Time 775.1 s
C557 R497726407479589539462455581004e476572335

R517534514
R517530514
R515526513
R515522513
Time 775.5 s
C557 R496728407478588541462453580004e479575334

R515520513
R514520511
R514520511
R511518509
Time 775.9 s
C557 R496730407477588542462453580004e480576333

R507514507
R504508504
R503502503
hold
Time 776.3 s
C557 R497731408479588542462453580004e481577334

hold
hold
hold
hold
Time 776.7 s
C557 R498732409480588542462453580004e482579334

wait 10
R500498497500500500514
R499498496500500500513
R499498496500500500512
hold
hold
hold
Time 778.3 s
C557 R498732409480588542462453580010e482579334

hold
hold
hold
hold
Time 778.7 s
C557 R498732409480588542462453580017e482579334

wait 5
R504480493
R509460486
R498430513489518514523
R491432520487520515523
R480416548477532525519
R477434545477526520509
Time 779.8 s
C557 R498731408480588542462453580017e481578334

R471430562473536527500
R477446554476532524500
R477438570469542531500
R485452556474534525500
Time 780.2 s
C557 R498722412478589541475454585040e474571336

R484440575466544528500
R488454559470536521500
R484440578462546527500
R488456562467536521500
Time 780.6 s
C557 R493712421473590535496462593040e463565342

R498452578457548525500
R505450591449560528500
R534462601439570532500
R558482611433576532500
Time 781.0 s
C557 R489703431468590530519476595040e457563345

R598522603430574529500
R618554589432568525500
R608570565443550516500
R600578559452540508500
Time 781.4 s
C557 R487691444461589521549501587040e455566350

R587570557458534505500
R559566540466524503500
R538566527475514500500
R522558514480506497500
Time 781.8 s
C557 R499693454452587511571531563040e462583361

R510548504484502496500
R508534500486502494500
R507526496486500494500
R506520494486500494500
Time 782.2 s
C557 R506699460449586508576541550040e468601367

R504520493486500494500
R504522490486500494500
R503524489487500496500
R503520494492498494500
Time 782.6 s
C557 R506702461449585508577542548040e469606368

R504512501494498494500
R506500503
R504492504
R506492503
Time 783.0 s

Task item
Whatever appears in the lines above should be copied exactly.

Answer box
Time 775.1 s
C557 R497726407479589539462455581004e476572335

R517534514
R517530514
R515526513
R515522513
Time 775.5 s
C557 R496728407478588541462453580004e479575334

R515520513
R514520511
R514520511
R511518509
Time 775.9 s
C557 R496730407477588542462453580004e480576333

R507514507
R504508504
R503502503
hold
Time 776.3 s
C557 R497731408479588542462453580004e481577334

hold
hold
hold
hold
Time 776.7 s
C557 R498732409480588542462453580004e482579334

wait 10
R500498497500500500514
R499498496500500500513
R499498496500500500512
hold
hold
hold
Time 778.3 s
C557 R498732409480588542462453580010e482579334

hold
hold
hold
hold
Time 778.7 s
C557 R498732409480588542462453580017e482579334

wait 5
R504480493
R509460486
R498430513489518514523
R491432520487520515523
R480416548477532525519
R477434545477526520509
Time 779.8 s
C557 R498731408480588542462453580017e481578334

R471430562473536527500
R477446554476532524500
R477438570469542531500
R485452556474534525500
Time 780.2 s
C557 R498722412478589541475454585040e474571336

R484440575466544528500
R488454559470536521500
R484440578462546527500
R488456562467536521500
Time 780.6 s
C557 R493712421473590535496462593040e463565342

R498452578457548525500
R505450591449560528500
R534462601439570532500
R558482611433576532500
Time 781.0 s
C557 R489703431468590530519476595040e457563345

R598522603430574529500
R618554589432568525500
R608570565443550516500
R600578559452540508500
Time 781.4 s
C557 R487691444461589521549501587040e455566350

R587570557458534505500
R559566540466524503500
R538566527475514500500
R522558514480506497500
Time 781.8 s
C557 R499693454452587511571531563040e462583361

R510548504484502496500
R508534500486502494500
R507526496486500494500
R506520494486500494500
Time 782.2 s
C557 R506699460449586508576541550040e468601367

R504520493486500494500
R504522490486500494500
R503524489487500496500
R503520494492498494500
Time 782.6 s
C557 R506702461449585508577542548040e469606368

R504512501494498494500
R506500503
R504492504
R506492503
Time 783.0 s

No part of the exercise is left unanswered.